There are two issues that raises suspicion of an ulterior motive. Firstly, the absence of a Cadastralor as a minimum, well defined boundaries with land survey maps for State land, which results in encroachment into forests and wild life protection lands and increasing the “residual land” extent which the can then be disposed of in the guise of cultivation, and sold to locals and foreigners.
Secondly, the purpose of issuing titles for State. Why are titled required for State land unless it is to privatise and sell them to locals and foreigners in the guise of “development”? If increasing productivity of some State land is the motive, no doubt this can be done collectively by the inhabitants around such land, and also where feasible, by entering into joint ventures with the private sector in Sri Lanka with the government retaining full ownership of the land.
What is needed for State land are proper surveys and identification of boundaries in order to make sure forests, wild life parks, nature reserves etc. are safe from encroachers. Titles for such land is secondary and in fact not needed as this land has and should remain in State ownership for perpetuity.Knowing the dangers of not having such a policy, Sri Lankans should not give countenance to another Hambantota fiasco where a Port and Land has been given to a foreign country on a 99-year lease.

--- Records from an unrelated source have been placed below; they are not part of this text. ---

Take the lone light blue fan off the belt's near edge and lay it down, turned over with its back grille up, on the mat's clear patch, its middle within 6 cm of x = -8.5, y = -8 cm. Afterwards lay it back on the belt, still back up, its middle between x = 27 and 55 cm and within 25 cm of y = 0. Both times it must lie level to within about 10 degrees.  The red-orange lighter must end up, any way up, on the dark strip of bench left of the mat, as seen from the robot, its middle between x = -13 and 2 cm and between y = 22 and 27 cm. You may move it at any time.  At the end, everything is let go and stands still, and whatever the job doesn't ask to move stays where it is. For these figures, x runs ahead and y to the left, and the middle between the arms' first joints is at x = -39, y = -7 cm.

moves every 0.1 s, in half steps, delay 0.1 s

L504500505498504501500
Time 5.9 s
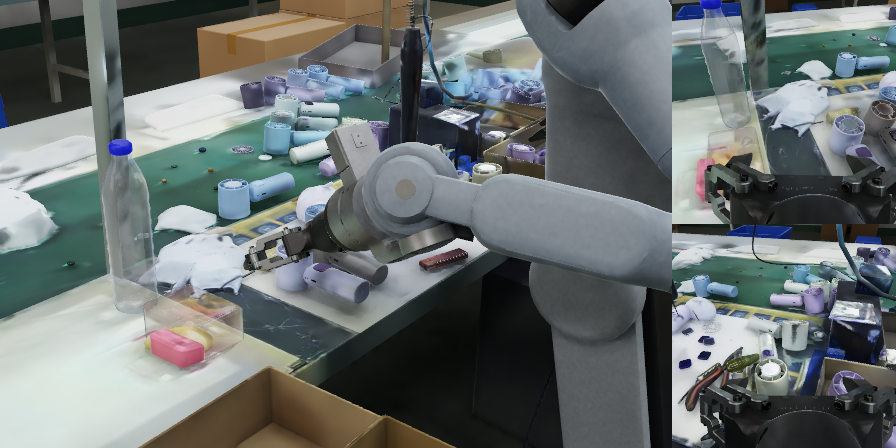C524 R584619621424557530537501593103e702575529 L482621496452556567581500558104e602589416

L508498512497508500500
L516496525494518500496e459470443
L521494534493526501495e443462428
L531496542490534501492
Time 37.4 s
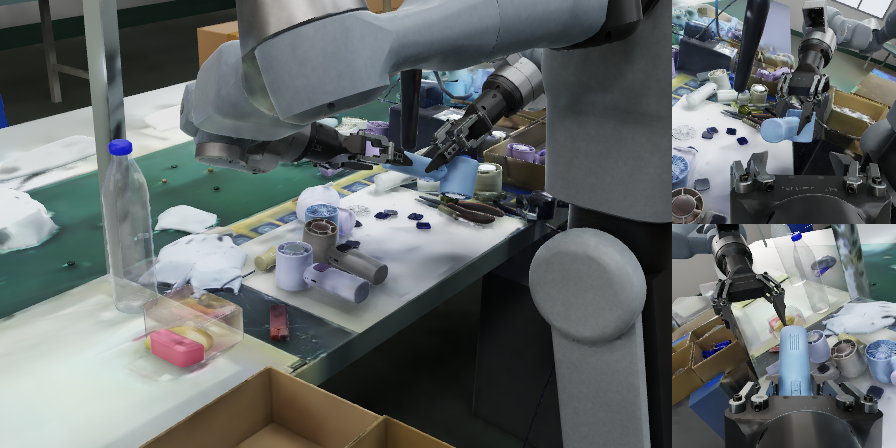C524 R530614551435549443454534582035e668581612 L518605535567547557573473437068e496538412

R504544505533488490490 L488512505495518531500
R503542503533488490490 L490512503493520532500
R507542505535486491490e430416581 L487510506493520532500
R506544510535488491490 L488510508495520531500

In the context of land management policy reform, the Ministers attention was drawn to the fact that land titling and eRegistration issues had not been included in the Cabinet paper referred to and the announcement of the 5 sub committees.
The Minister was urged, even at this late stage, to nominate a sixth sub-committee comprising of retired Supreme Court of High Court judges and eminent lawyers drawn from the Academia and others with expertise in land titling and registration to examine
a) The Bim Saviya and its relevance and suitability for Sri Lanka
b) Changes needed to laws that existed prior to the introduction of Bim Saviya in 1997
c) The need for land laws to regard and respect the traditional customs and practices
d) Management of the eRegister and reasons as to why it cannot be done by an institution like the Moratuwa University
e) The classification of State land a “residual land, and until the proposed sub-committee has submitted their report with recommendations and a decision is made on them, to withdraw the gazette notification recently issued
Finally, based on the findings of this sub-committee, the Minister, along with other relevant ministers and ministries, and considering the national interest of the country, the Opposition as well, develop a strategic, transparent and comprehensive State land management policy which could be presented to the Parliament, discussed, debated and passed as the law of the country in regard to Land Management in Sri Lanka. Such a law supported hopefully by all political parties would give the long term certainty that is needed for the country in land management and preclude the necessity for future governments to make changes to the essential elements contained in such a comprehensive law.
It is hoped that the Minister will consider this appeal and take appropriate action and earn a deserved reputation as a cabinet minister with guts and resolve who had the foresight to address a long felt need that could otherwise fracture and destroy the small parcel of land we call Sri Lanka.